Now, going back to the library, we have stripped away all the books and bookshelves and replaced them with a database containing lots of vectors. Now what happens is that YOU don’t go into the library to find the relevant pages i.e., the pages for “tools needed to build a wooden 3-legged table”, the library that holds your vector database will find these pages for you. Additionally, the library will get only the pages that correlate most to your question, for example, it will not return pages about tools for building chairs or about 6-legged tables.
Now that we have all the pages that we need to build our table, another issue arises. Imagine the library returns 100 pages about your specific use case, that is still a lot of information to go through. Now the matter is about how to get all this information in a concise manner. This is where the LLM comes into play and understanding that RAG is used in addition to an LLM not as an approach to retrain it on specific data.
Looking at the broader picture of what happens, we ask our question about building a wooden table, the library searches for these pages in the vector database, and it then outputs the pages relating to our query. What happens next is that we feed these pages into our LLM, however, there are multiple ways the LLM can generates its response, to help tailor the response a concept called prompt engineering is used. Prompt engineering is where we set some guidelines for the LLM to tailor its response, for example, we specify a prompt along the lines of “You are an experienced carpenter who advises on instructions in building furniture … etc”. The LLM will generate a response based on the prompt provided and the pages retrieved, in turn producing a concise and coherent response back to the user, suddenly making the LLM an expert in carpentry.
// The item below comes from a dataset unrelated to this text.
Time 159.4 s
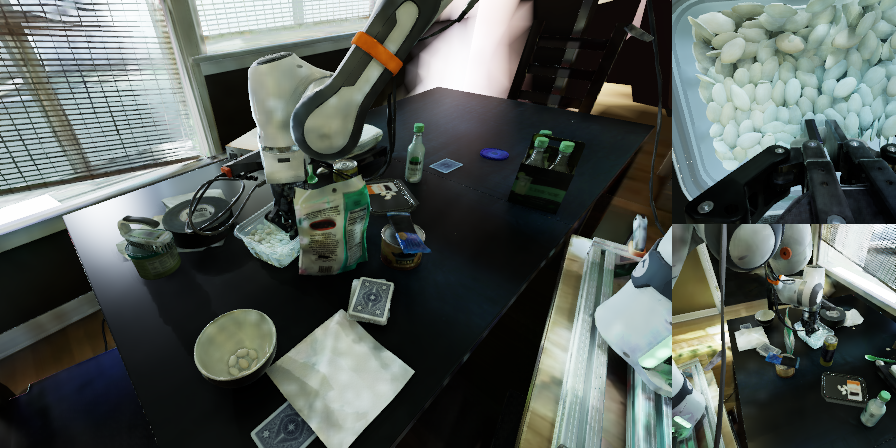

We have understood that RAG looks up knowledge in its external knowledge base and can be seen as extending the LLM’s knowledge without having to retrain it on new data.
However, there are limitations around this. Having quality content within the knowledge base will not only enable RAG to pass the appropriate context, but also allow the LLM to better interpret these pieces of text. Asking questions outside the knowledge base will cause the LLM to hallucinate as there will be no or low correlating pages relating to the user’s query. Poor quality or incorrect information in the external knowledge base will lead to inaccuracies or poor responses.
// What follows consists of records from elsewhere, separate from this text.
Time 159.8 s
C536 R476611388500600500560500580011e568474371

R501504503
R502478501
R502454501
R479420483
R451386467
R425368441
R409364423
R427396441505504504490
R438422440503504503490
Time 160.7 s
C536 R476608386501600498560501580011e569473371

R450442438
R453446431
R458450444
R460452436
A major benefit of RAG is that the information source is visible to the user; helping to find any inaccuracies or potential biases coming from the response generated. In addition to this, the response generated can be verified on its credibility leading to a more trustworthy solution. The flexibility that it offers in applying changes to the external knowledge base will allow the overall solution to be adapted to any use-case.
Keeping the knowledge base up-to-date and ensuring good quality data is kept will ensure that the LLM will always produce ideal responses. With this we can fill in the biggest void with LLMs which is insufficient or outdated knowledge, thus the true power behind RAG is the data behind it.